The engine, which does not emit reaction mass, was installed at Yubileiny satellite, which was launched into orbit in May of 2008. The engine, which operates both autonomously and remotely, allows the satellite to move from one orbit to another.
“Our engine is now the last working element on the platform of Yubileiny satellite,” a spokesman for the research center said.
The scientist rejected the information which said that the developers of the unique engine had spent millions of rubles from the Russian budget on the development of the new system.
“If we had had 200-300 thousand rubles, we would have conducted the experiment on a completely different level to receive much more interesting results,” the scientist added.
The current tests have revealed a number of problems, which the scientists will need to solve to improve the work of the new device.

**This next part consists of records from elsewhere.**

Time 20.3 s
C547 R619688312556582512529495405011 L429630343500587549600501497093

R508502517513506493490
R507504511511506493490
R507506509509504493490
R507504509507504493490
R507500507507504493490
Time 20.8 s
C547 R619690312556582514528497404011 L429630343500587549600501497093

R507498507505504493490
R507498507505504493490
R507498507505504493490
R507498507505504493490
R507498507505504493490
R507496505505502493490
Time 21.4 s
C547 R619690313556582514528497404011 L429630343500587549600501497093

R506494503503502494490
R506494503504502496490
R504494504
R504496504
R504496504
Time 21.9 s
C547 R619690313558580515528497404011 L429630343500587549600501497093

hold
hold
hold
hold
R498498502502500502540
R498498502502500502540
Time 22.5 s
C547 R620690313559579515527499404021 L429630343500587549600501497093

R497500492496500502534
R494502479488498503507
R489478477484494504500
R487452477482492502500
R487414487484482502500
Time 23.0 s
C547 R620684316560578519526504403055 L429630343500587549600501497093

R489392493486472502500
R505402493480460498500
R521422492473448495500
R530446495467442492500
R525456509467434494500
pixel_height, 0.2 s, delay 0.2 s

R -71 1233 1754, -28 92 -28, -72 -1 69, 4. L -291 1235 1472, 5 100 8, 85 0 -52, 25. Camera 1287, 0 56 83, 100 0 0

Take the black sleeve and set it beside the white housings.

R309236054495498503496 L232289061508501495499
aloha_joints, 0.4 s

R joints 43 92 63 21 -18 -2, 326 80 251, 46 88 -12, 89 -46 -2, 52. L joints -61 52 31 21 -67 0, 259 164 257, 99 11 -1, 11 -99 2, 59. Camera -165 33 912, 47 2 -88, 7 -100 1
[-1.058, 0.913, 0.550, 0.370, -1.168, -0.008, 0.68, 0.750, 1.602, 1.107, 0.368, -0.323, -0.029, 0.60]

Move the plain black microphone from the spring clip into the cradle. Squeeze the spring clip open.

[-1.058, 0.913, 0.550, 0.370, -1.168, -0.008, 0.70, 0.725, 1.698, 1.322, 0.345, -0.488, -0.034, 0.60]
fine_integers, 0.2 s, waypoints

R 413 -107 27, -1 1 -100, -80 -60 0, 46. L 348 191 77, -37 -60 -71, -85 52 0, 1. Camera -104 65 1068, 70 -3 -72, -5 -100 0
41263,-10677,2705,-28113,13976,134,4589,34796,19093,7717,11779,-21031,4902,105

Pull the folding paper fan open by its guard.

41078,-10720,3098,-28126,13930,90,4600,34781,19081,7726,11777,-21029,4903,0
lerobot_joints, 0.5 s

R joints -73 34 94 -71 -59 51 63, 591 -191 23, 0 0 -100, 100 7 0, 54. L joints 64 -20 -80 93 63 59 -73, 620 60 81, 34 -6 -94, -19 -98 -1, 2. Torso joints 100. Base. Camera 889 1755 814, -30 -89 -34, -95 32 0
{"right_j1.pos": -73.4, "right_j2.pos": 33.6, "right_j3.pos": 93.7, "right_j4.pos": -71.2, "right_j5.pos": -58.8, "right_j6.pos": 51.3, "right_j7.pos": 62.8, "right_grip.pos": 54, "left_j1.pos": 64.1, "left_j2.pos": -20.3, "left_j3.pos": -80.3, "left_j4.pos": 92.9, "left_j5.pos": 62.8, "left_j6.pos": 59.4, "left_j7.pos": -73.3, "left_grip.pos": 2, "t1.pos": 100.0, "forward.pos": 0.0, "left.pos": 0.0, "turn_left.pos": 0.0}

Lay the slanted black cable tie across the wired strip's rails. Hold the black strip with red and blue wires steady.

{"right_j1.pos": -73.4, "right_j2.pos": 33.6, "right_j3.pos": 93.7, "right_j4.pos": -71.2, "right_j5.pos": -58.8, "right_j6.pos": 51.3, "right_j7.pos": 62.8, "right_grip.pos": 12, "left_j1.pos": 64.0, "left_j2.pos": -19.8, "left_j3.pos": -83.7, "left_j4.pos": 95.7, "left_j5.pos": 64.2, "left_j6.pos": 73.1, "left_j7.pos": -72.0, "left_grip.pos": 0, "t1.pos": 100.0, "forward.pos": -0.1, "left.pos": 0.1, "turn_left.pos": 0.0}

In general, the Russian scientists are satisfied with the results of the experiment conducted on Earth’s orbit.
They originally intended to test the new type of engine on the International Space Station, but it was later decided to install it on a satellite for a more pure experiment.
The movement takes place as a liquid or solid body moves on a tornado-shaped trajectory. The engine will last for at least 15 years and can be activated nearly 300,000 times during the operation period. The engine is powered with solar batteries.
The untraditional engine was tested on Earth too. Russia’s Space Corporation Roskosmos supported the project. Once the tests are completed, the new engine will be used to control orbits of spacecraft and orbital stations. It can also be used during spacewalks.
These engines can be used on nano-satellites. In this case the weight of the engines can be reduced to just several grams. The engine is ecologically pure, so it can be used on Earth too, for air and surface transport.